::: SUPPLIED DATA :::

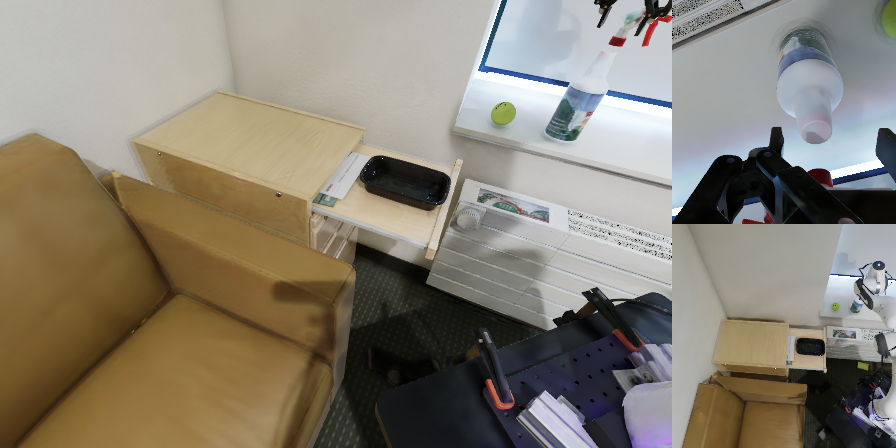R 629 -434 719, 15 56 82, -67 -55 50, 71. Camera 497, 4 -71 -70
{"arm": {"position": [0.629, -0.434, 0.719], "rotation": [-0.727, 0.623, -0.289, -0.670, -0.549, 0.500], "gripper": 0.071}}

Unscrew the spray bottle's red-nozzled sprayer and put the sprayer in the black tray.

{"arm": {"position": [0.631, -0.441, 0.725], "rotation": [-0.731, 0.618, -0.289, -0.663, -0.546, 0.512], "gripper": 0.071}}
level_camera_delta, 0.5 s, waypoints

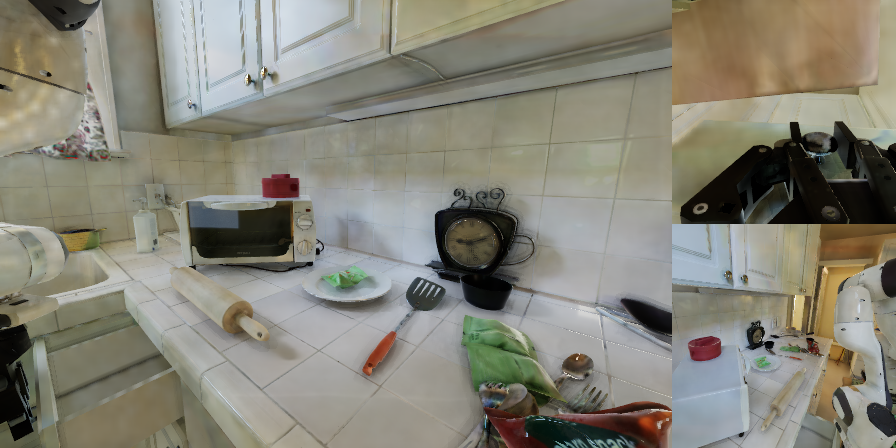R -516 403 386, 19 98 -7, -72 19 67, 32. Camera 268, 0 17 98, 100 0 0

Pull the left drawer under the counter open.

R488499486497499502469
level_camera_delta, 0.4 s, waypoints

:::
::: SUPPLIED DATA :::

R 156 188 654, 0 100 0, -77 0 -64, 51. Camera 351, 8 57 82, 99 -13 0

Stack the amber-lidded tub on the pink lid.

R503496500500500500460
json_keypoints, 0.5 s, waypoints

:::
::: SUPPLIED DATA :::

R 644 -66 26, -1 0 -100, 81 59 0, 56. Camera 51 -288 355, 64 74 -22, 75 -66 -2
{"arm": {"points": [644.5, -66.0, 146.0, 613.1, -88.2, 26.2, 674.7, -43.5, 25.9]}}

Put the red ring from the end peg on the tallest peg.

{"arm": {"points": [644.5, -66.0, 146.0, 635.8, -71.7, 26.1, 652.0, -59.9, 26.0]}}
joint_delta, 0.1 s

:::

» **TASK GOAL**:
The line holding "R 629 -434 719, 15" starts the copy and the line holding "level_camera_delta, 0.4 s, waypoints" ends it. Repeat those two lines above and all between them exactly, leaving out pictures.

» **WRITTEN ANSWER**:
R 629 -434 719, 15 56 82, -67 -55 50, 71. Camera 497, 4 -71 -70
{"arm": {"position": [0.629, -0.434, 0.719], "rotation": [-0.727, 0.623, -0.289, -0.670, -0.549, 0.500], "gripper": 0.071}}

Unscrew the spray bottle's red-nozzled sprayer and put the sprayer in the black tray.

{"arm": {"position": [0.631, -0.441, 0.725], "rotation": [-0.731, 0.618, -0.289, -0.663, -0.546, 0.512], "gripper": 0.071}}
level_camera_delta, 0.5 s, waypoints

R -516 403 386, 19 98 -7, -72 19 67, 32. Camera 268, 0 17 98, 100 0 0

Pull the left drawer under the counter open.

R488499486497499502469
level_camera_delta, 0.4 s, waypoints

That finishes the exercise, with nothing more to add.